Measure performance with KNIME nodes
Like any good project, a good workflow is scalable.
To measure which nodes take the longest to execute in your workflow you can use the Timer Info node. It reports individual and aggregate timing and execution information for all nodes. This allows you to identify weak points in your workflow and track your progress over time.
The Timer Info node is included in the KNIME base installation. Simply drag it anywhere into the workflow that you want to evaluate, and execute it.
Process in memory option
In KNIME Analytics Platform, the GroupBy and Pivot nodes offer the "Process in memory" option. While it does use significant memory, it also brings a notable performance improvement by reducing disk swaps when these nodes are executed. To activate the "Process in memory" option, open the configuration dialog of the GroupBy or Pivot node. Under the tabs Settings > Groups navigate to Advanced settings and select the checkbox Process in memory.
Streaming execution
Some KNIME nodes and components allow streaming execution. You can implement it with the KNIME Streaming Execution (Beta) extension on KNIME Hub.
While the default execution operates node-by-node, in streaming execution nodes are executed concurrently.
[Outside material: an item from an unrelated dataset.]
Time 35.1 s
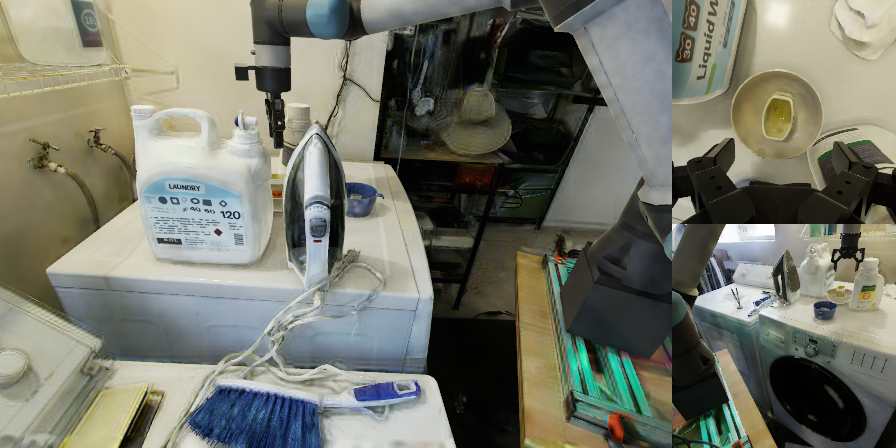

Each node passes data to the next as soon as it is available, i.e., before the node is fully executed. In particular, all data are divided into a number of batches which are streamed one by one. Especially, when reading or preprocessing data, streaming execution accelerates runtime.
In Streaming Execution intermediate results are not available because no data is cached. |
To switch from default to streaming execution, create a component and open its configuration dialog.
Open the Job Manager Selection tab in the component configuration dialog. If the streaming execution option is not available for the node you will only see the default
option in the menu.
In components that allow streaming execution, select the "Simple Streaming" option. The streamable component is now marked with an arrow in its lower left corner.
Streaming execution is not yet optimized to operate with the Columnar Backend. You can adjust your default table backend as described in the Columnar Table Backend section of this guide. |
For further reading on Streaming Execution, please consult the respective section in the KNIME Components Guide.
Find out more about how to structure your workflow with components in the section on reusability of this guide.
Columnar table backend
You can use the KNIME Columnar Table Backend extension to accelerate workflow execution. It optimizes the use of main memory in KNIME Analytics Platform by reviewing the underlying data representation, where cell elements in a table are represented by Java objects. Its now different underlying data layer is backed by Apache Arrow which is based on a columnar representation.
The advantages are:
-
Simplicity: Simple cell elements (e.g. integers) are not represented as memory-intensive objects.
-
Compactness: The data is kept in a more compact form. Thus, more data fits into main memory.
-
Controllability: Smaller chunks of data are held (“cached”) in-memory, making the memory footprint of KNIME much more stable. Also, the data lives "off-heap" (a region of memory) where, for you as the user, it is more controllable.
-
Compatibility: It is a first step in enabling shared memory with other programming languages such as Python, leading to more performance improvements.and thus, more performance improvements.
You can activate the Columnar Backend by navigating to Preferences > Table Backend.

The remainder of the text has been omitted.